In most natural languages one word can behave in different ways in a sentence. Many times a word can be used in 2 or more parts-of-speech. For example,th word ‘free’ behaves as an adjective in sentence 1 and as a verb in sentence two.
Sentence 1: 'After the civil war he was a free man.' Sentence 2: 'He could finally free the legs of man buried under the car'
The unigram tagger works in a very simple manner. It assigns the most likely tag to a particular word. To find the “most likely” tag the unigram tagger must be trained first. This is where we will be using the tagged corpora
For training we are using the brown tagged corpus. This corpus has text on various categories. We use one category to train out tagger:
>>> tagged_sents=brown.tagged_sents(categories='lore') >>> untagged_sents=brown.sents(categories='lore') >>> unigram_tagger=nltk.UnigramTagger(tagged_sents)
Once the tagger has been trained we can tag different words using it.
>>> text='After the civil war he was a free man' >>> tokens=nltk.word_tokenize(text) >>> unigram_tagger.tag(tokens) [('After', 'IN'), ('the', 'AT'), ('civil', 'JJ'), ('war', 'NN'), ('he', 'PPS'), ('was', 'BEDZ'), ('a', 'AT'), ('free', 'JJ'), ('man', 'NN')] >>> text2='He could finally free the legs of man buried under the car' >>> tokens2=nltk.word_tokenize(text2) >>> unigram_tagger.tag(tokens2) [('He', 'PPS'), ('could', 'MD'), ('finally', 'RB'), ('free', 'JJ'), ('the', 'AT'), ('legs', 'NNS'), ('of', 'IN'), ('man', 'NN'), ('buried', 'VBN'), ('under', 'IN'), ('the', 'AT'), ('car', 'NN')]
As you can see here again in the second example ‘free’ was tagged as JJ i.e. adjective while actually it was a verb. How ever unigram tagger is more accurate that the taggers we have seen before.
The weakness of unigram tagger is that while tagging a particular word it doesn’t consider the words surrounding it. In the second sentence of above example if the tagger has see finally and adverb before free
then it would have tagged free as verb. N-gram tagging works on this principle.
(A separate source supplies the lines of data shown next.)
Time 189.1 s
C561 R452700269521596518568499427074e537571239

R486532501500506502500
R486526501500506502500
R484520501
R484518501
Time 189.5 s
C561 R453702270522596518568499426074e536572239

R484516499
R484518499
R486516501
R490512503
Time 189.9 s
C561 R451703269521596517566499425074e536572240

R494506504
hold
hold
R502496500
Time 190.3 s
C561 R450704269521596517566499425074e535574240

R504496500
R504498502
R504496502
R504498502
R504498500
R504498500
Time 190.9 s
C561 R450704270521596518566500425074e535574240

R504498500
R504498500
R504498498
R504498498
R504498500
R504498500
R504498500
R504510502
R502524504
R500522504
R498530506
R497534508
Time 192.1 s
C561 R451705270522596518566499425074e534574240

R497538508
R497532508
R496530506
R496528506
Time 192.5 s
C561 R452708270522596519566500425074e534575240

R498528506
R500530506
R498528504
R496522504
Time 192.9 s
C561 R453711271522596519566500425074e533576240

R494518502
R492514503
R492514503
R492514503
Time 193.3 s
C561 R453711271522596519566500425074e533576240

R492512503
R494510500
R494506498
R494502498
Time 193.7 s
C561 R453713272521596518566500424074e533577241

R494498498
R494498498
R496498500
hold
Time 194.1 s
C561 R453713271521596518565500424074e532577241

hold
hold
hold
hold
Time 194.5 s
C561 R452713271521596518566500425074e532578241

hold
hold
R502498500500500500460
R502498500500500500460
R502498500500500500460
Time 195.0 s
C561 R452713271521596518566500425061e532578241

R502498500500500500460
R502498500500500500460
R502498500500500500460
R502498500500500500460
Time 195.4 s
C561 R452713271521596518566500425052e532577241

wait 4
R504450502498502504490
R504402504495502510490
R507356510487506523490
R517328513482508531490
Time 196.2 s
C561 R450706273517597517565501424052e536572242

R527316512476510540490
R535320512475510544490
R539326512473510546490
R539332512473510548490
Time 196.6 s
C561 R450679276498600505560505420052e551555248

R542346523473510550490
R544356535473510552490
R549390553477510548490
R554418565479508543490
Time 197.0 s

A N-gram tagger is a generalization of a unigram tagger whose context is the current word together with the part-of-speech tags of the n-1 preceding tokens.
Here I have used an bi-gram tagger:
>>> text='After the civil war he was a free man' >>> tokens=nltk.word_tokenize(text) >>> bigram_tagger=nltk.BigramTagger(tagged_sents) >>> bigram_tagger.tag(tokens) [('After', 'IN'), ('the', 'AT'), ('civil', 'JJ'), ('war', 'NN'), ('he', 'PPS'), ('was', 'BEDZ'), ('a', 'AT'), ('free', 'JJ'), ('man', 'NN')]
More often than not a combination of these taggers are used to identify parts-of-speech of a given word. Ngram tagging has given the most accurate result so far but the time it takes for Ngram tagging
is not suitable for real time applications.